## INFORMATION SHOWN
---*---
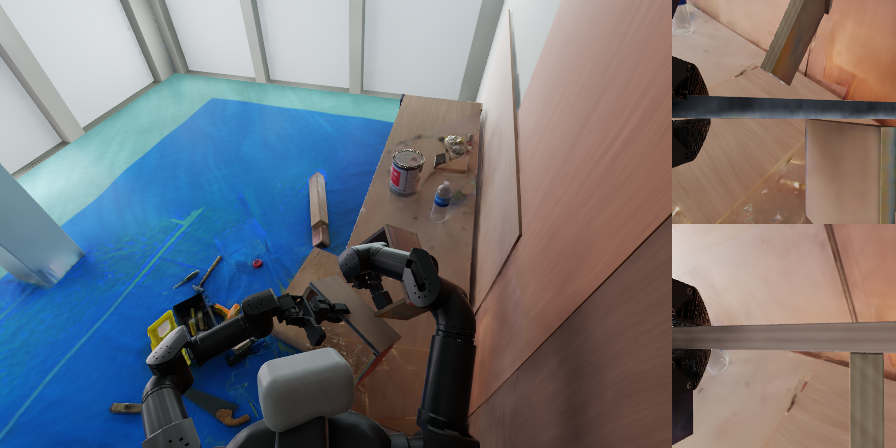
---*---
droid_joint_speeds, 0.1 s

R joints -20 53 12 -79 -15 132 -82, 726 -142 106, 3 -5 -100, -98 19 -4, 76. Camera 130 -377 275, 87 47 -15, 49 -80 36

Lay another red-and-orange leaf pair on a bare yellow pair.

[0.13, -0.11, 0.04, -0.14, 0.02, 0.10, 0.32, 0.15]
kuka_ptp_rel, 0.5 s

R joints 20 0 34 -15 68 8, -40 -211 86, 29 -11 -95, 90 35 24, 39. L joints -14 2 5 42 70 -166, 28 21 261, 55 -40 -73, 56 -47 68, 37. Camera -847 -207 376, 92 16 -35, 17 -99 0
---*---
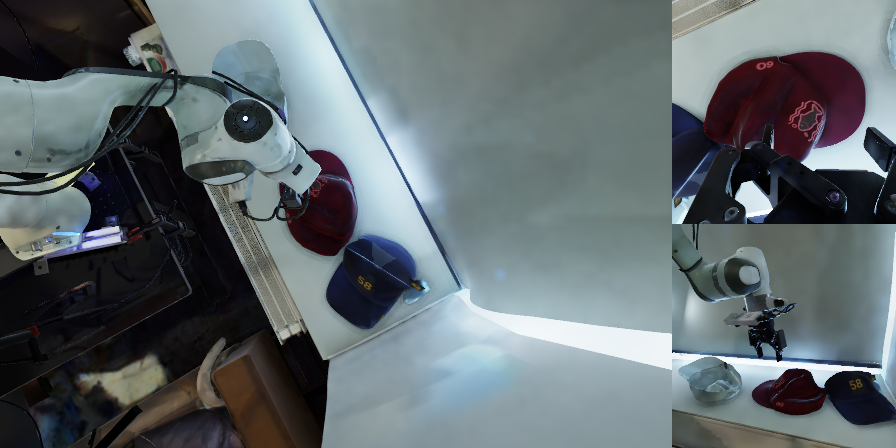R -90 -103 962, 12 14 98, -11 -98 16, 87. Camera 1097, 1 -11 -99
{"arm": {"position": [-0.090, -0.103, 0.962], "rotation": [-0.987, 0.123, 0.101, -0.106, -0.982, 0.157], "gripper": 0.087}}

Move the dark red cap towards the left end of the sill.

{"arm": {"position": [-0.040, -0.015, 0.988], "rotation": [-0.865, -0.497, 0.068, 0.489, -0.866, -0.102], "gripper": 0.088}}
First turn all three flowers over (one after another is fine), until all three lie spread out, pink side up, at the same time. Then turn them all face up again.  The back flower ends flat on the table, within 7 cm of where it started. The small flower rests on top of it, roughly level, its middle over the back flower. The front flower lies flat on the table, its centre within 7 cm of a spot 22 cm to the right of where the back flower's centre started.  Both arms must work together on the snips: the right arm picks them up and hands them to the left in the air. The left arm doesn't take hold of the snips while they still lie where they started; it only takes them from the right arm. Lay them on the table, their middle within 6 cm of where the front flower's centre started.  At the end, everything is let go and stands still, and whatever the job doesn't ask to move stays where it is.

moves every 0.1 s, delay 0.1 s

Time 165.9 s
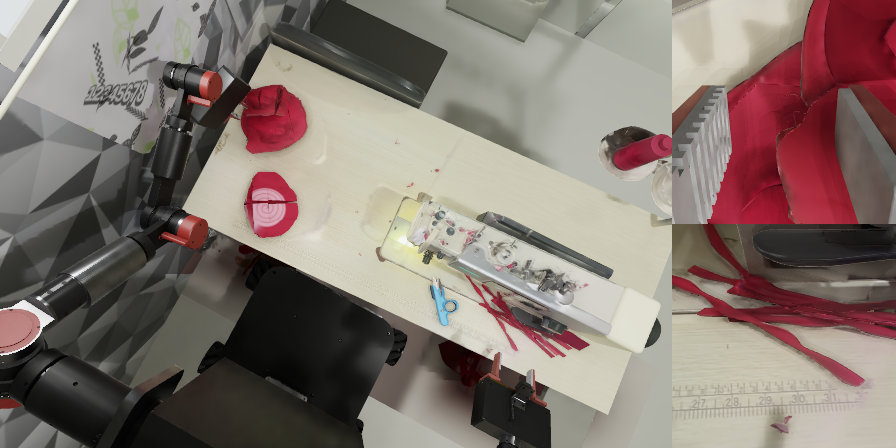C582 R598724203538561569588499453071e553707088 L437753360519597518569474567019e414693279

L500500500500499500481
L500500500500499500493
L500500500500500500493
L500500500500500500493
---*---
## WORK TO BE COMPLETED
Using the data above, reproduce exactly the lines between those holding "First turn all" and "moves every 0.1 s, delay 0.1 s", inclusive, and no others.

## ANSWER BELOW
First turn all three flowers over (one after another is fine), until all three lie spread out, pink side up, at the same time. Then turn them all face up again.  The back flower ends flat on the table, within 7 cm of where it started. The small flower rests on top of it, roughly level, its middle over the back flower. The front flower lies flat on the table, its centre within 7 cm of a spot 22 cm to the right of where the back flower's centre started.  Both arms must work together on the snips: the right arm picks them up and hands them to the left in the air. The left arm doesn't take hold of the snips while they still lie where they started; it only takes them from the right arm. Lay them on the table, their middle within 6 cm of where the front flower's centre started.  At the end, everything is let go and stands still, and whatever the job doesn't ask to move stays where it is.

moves every 0.1 s, delay 0.1 s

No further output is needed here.